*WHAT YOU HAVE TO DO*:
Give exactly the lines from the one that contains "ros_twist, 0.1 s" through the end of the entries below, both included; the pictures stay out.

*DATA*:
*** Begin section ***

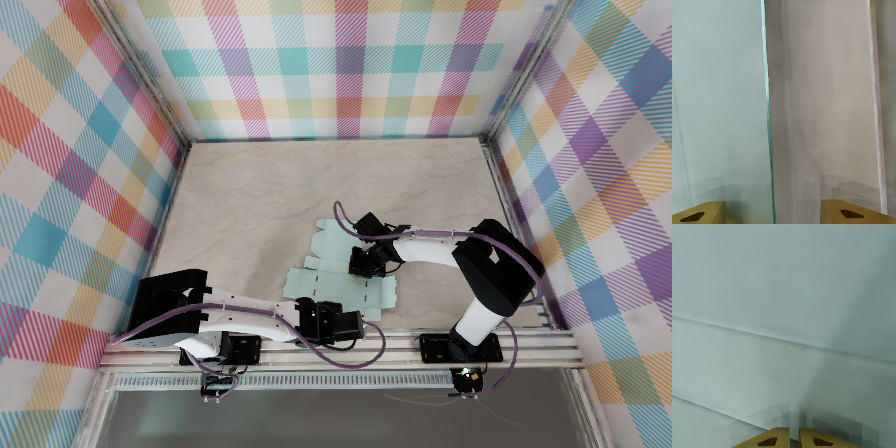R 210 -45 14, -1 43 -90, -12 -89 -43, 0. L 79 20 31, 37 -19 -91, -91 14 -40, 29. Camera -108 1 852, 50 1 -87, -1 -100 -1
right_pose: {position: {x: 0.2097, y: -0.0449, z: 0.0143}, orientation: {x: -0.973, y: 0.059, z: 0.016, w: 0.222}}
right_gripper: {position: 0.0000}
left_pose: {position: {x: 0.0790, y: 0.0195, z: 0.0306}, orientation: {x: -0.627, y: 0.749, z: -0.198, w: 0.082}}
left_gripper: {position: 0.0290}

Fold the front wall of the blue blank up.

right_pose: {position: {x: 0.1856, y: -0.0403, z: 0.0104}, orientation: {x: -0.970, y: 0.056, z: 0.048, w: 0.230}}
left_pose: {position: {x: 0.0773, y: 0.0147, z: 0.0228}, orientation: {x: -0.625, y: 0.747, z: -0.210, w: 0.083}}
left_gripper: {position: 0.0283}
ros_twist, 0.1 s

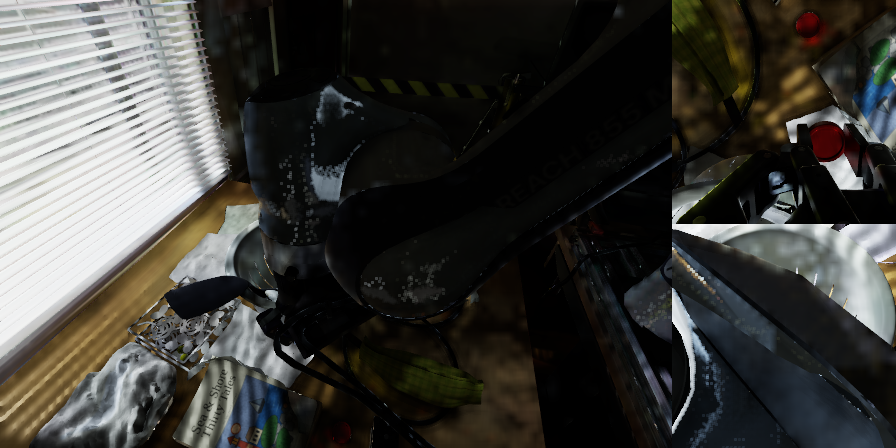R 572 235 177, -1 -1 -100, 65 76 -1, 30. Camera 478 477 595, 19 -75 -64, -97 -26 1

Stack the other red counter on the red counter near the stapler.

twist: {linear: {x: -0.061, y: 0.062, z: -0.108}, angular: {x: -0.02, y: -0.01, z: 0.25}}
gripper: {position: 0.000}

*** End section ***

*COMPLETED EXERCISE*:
ros_twist, 0.1 s

R 572 235 177, -1 -1 -100, 65 76 -1, 30. Camera 478 477 595, 19 -75 -64, -97 -26 1

Stack the other red counter on the red counter near the stapler.

twist: {linear: {x: -0.061, y: 0.062, z: -0.108}, angular: {x: -0.02, y: -0.01, z: 0.25}}
gripper: {position: 0.000}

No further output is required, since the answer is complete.